Note that, although a read is mapped distinctly at the gene level, it does not necessarily map uniquely to a particular transcript of the gene. The above example with a gene with 10 transcripts and 11 exons, where all transcripts have exon 1, and each of the 10 transcripts have only one of the exons 2 to 11, is a good an easy to understand example of this: all reads that are mapped to exon 1 are uniquely mapped at the gene level but are non-specific matches at the transcript level. A more complicated example is that you may have a gene with transcript annotations where one transcript has a longer version of an exon than the other. In this case you may have reads that may either be mapped entirely within the long version of the exon, or across the exon-exon boundary of one of the transcripts with the short version of the exon. Such an example is provided by the gene 'Ftl1' in the RNA-seq Mouse Chromosome 7 Tutorial data. The gene and mRNA annotations for that gene are shown in Figure 28.6, along with the reads mapping to the gene.

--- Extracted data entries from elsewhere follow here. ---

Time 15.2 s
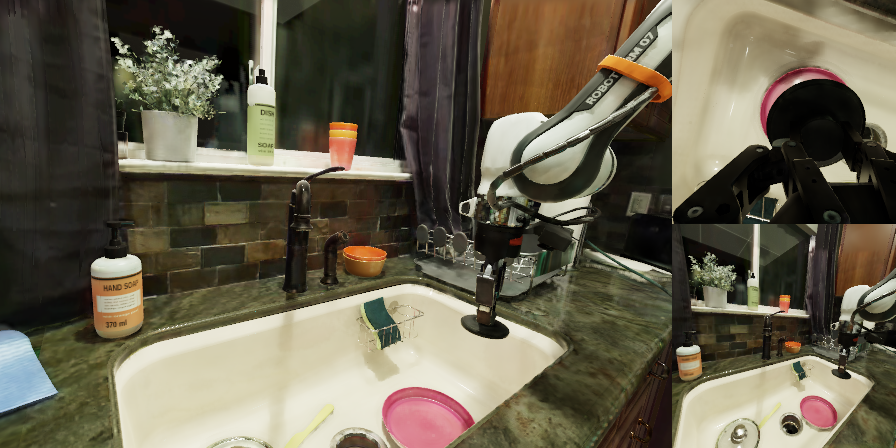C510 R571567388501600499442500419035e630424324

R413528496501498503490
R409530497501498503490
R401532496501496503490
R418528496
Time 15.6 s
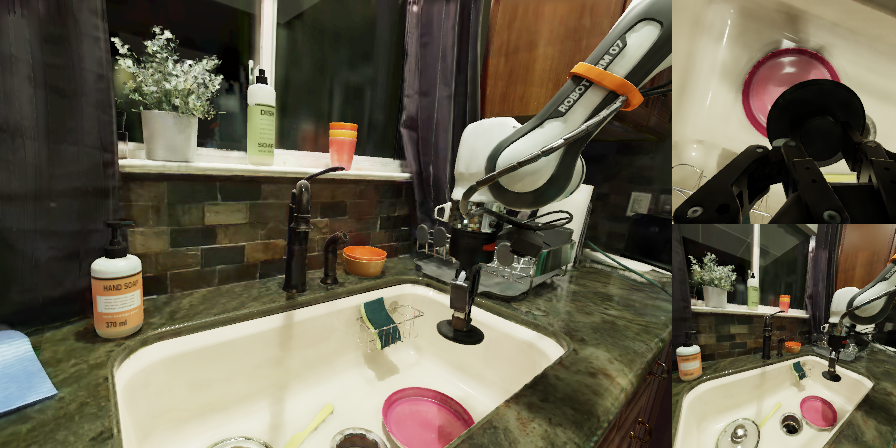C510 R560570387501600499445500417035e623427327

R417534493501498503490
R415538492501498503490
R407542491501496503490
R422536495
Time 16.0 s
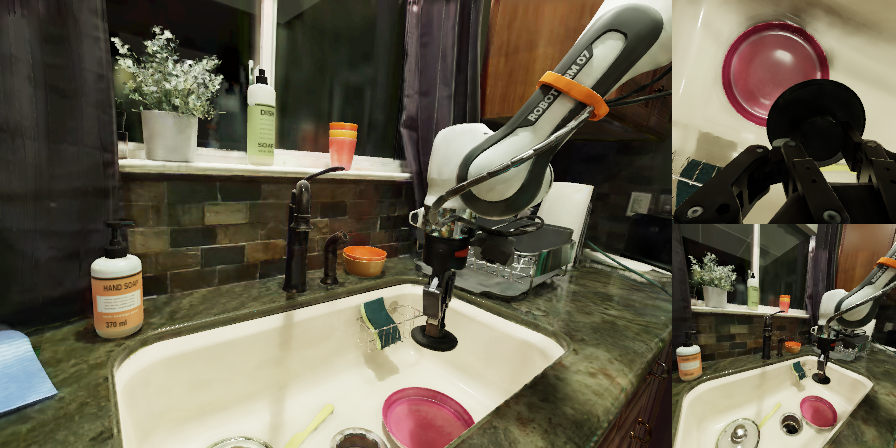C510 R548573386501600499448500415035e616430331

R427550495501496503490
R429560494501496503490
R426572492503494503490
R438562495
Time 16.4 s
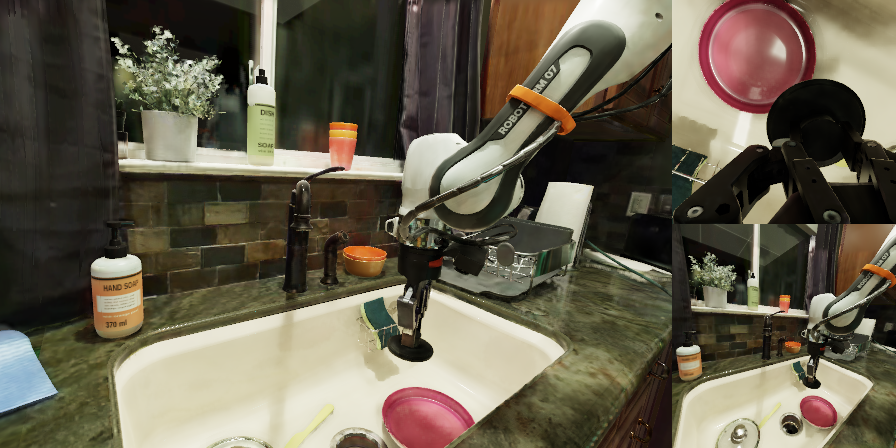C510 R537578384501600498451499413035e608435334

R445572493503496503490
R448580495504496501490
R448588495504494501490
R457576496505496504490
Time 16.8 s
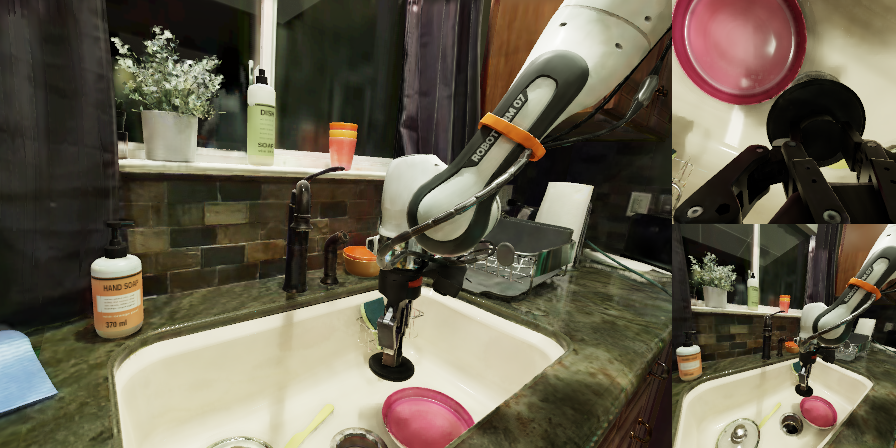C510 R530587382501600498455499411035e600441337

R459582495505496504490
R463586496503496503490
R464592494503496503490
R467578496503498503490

Figure 28.6: The gene 'Ftl1' from the mouse chromosome 7 tutorial data.When you zoom in on the regions at the end of the second exons and the beginning of the third exons (Figure 28.7) you see that the reference sequence is identical in the start of the part of the second exons that is only present in the long version, and in the start of the third exons (they share the sequence 'CTGCACA'). So a read that is e.g. '...TCATCTTGAGATGGCTTCTGCACA' may be either mapped entirely within the long version of the second exons, or across the exon-exon boundary of the short version of the second exon and the third exon. When it comes to reporting expression levels at the transcript level, reads are randomly assigned among the transcripts to which they map. Note that this introduces some randomness in the numbers of total exon reads for the transcripts (but not for the gene), even when you require that only specific matches are used. Also, as there is the chance that a read may sometimes be assigned to a transcript for which it is an exon-exon read, and sometimes to a transcript for which it is mapped entirely within an exon, even for a run with the maximum number of hits for a read parameter set to 1, there is a random component to the number of exon-exon reads reported, but not to the total number of exon reads.

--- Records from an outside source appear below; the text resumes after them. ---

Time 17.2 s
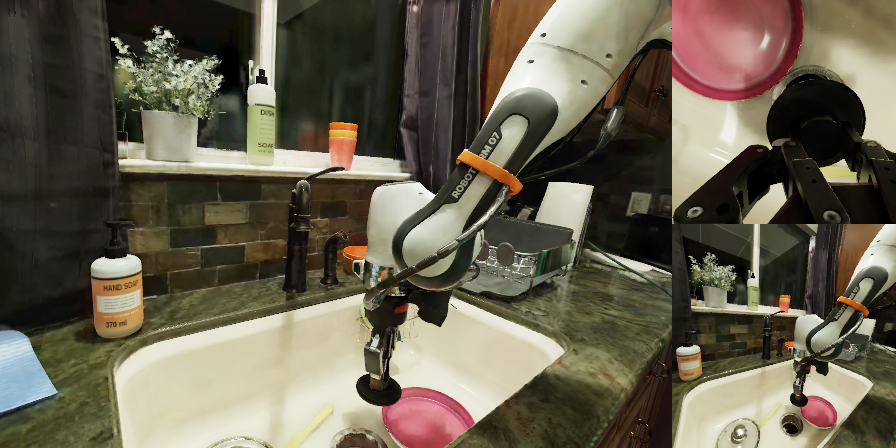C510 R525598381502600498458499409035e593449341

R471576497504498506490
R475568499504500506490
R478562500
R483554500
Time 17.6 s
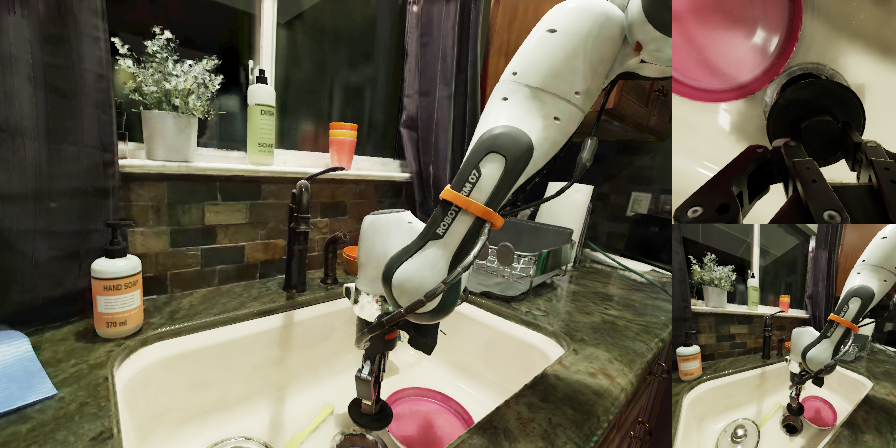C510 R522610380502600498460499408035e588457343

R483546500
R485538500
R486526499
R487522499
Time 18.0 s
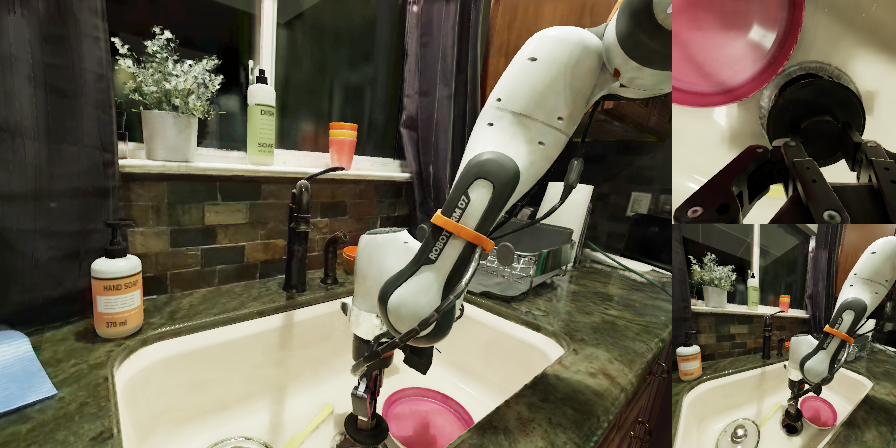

Figure 28.7: The regions at the end of the second exons and the beginning of the third exons of the mRNA transcripts for the gene 'Ftl1'. - Strand-specific alignment. When this option is checked, the user can specify whether the reads should be mapped only in their forward (or reverse) orientation. This will typically be appropriate when a strand specific protocol for read generation has been used. It allows assignment of the reads to the right gene in cases where overlapping genes are located on different strands. Without the strand-specific protocol, this would not be possible (see [Parkhomchuk et al., 2009]). Also, applying the 'strand specific' 'reverse' option in an RNA-seq run could allow the user to assess the degree of antisense transcription.